Here are some of the parameters and their description:
#### config.NUM_TRAIN_EPOCHS = 20
The max number of epochs to train the model. Stopping earlier must be done manually (kill).
#### config.SAVE_EVERY_EPOCHS = 1
After how many training iterations a model should be saved.
#### config.TRAIN_BATCH_SIZE = 1024
Batch size in training.
#### config.TEST_BATCH_SIZE = config.TRAIN_BATCH_SIZE
Batch size in evaluating. Affects only the evaluation speed and memory consumption, does not affect the results.
#### config.TOP_K_WORDS_CONSIDERED_DURING_PREDICTION = 10
Number of words with highest scores in $ y_hat $ to consider during prediction and evaluation.
#### config.NUM_BATCHES_TO_LOG_PROGRESS = 100
Number of batches (during training / evaluating) to complete between two progress-logging records.
#### config.NUM_TRAIN_BATCHES_TO_EVALUATE = 100
Number of training batches to complete between model evaluations on the test set.

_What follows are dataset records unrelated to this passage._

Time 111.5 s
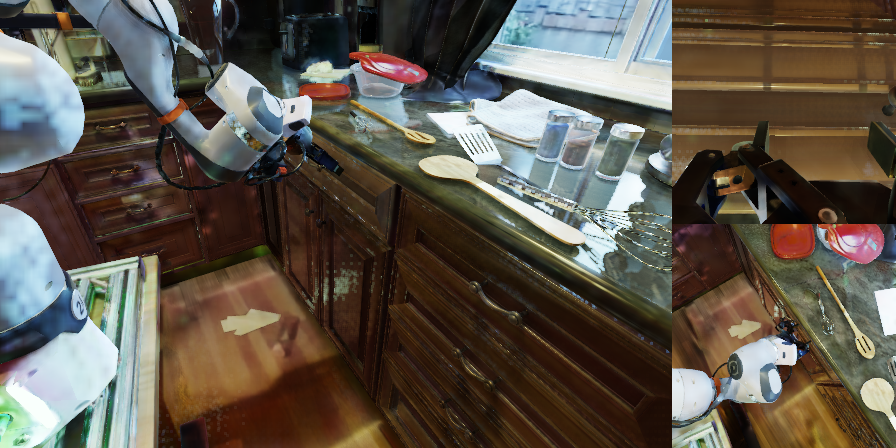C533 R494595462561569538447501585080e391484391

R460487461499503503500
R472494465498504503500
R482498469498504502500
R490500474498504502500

#### config.READER_NUM_PARALLEL_BATCHES = 4
The number of threads enqueuing examples to the reader queue.
#### config.SHUFFLE_BUFFER_SIZE = 10000
Size of buffer in reader to shuffle example within during training.
Bigger buffer allows better randomness, but requires more amount of memory and may harm training throughput.

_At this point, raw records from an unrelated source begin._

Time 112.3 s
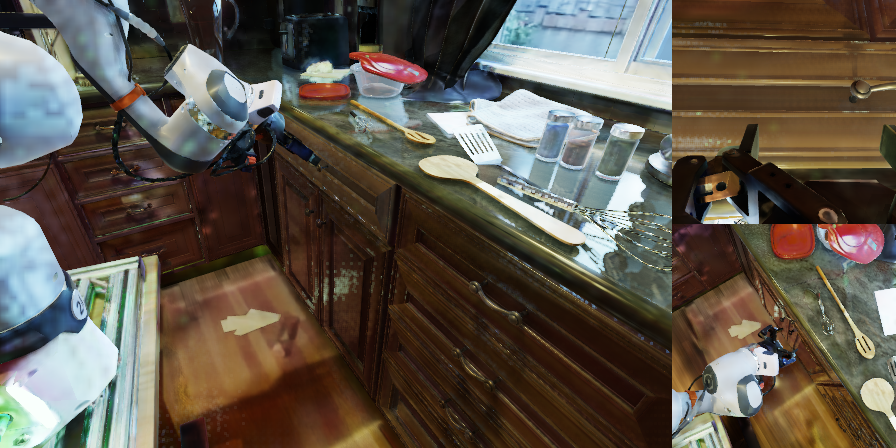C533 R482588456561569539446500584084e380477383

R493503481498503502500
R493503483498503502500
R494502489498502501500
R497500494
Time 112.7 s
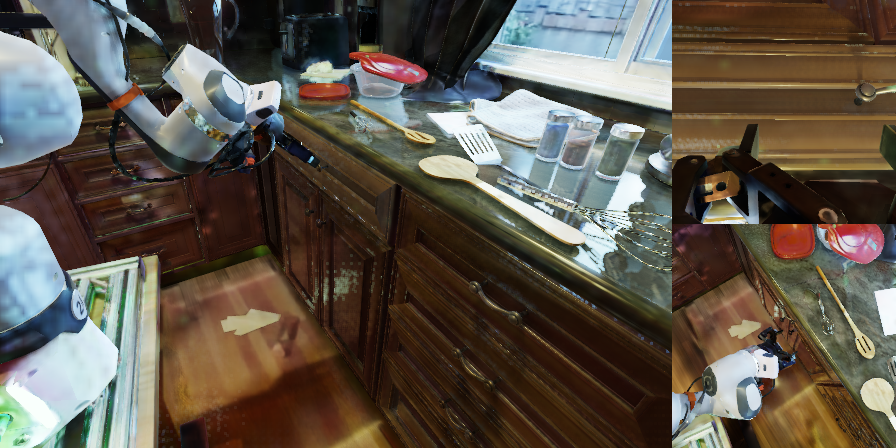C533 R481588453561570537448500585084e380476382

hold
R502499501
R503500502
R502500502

#### config.CSV_BUFFER_SIZE = 100 * 1024 * 1024 # 100 MB
The buffer size (in bytes) of the CSV dataset reader.
#### config.MAX_CONTEXTS = 200
The number of contexts to use in each example.

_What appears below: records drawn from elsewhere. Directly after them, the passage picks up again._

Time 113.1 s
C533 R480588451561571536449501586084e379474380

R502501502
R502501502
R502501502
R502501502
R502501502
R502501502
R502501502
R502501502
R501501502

#### config.MAX_TOKEN_VOCAB_SIZE = 1301136
The max size of the token vocabulary.
#### config.MAX_TARGET_VOCAB_SIZE = 261245
The max size of the target words vocabulary.
#### config.MAX_PATH_VOCAB_SIZE = 911417
The max size of the path vocabulary.
#### config.DEFAULT_EMBEDDINGS_SIZE = 128
Default embedding size to be used for token and path if not specified otherwise.
#### config.TOKEN_EMBEDDINGS_SIZE = config.EMBEDDINGS_SIZE
Embedding size for tokens.
#### config.PATH_EMBEDDINGS_SIZE = config.EMBEDDINGS_SIZE
Embedding size for paths.
#### config.CODE_VECTOR_SIZE = config.PATH_EMBEDDINGS_SIZE + 2 * config.TOKEN_EMBEDDINGS_SIZE
Size of code vectors.
#### config.TARGET_EMBEDDINGS_SIZE = config.CODE_VECTOR_SIZE
Embedding size for target words.
#### config.MAX_TO_KEEP = 10
Keep this number of newest trained versions during training.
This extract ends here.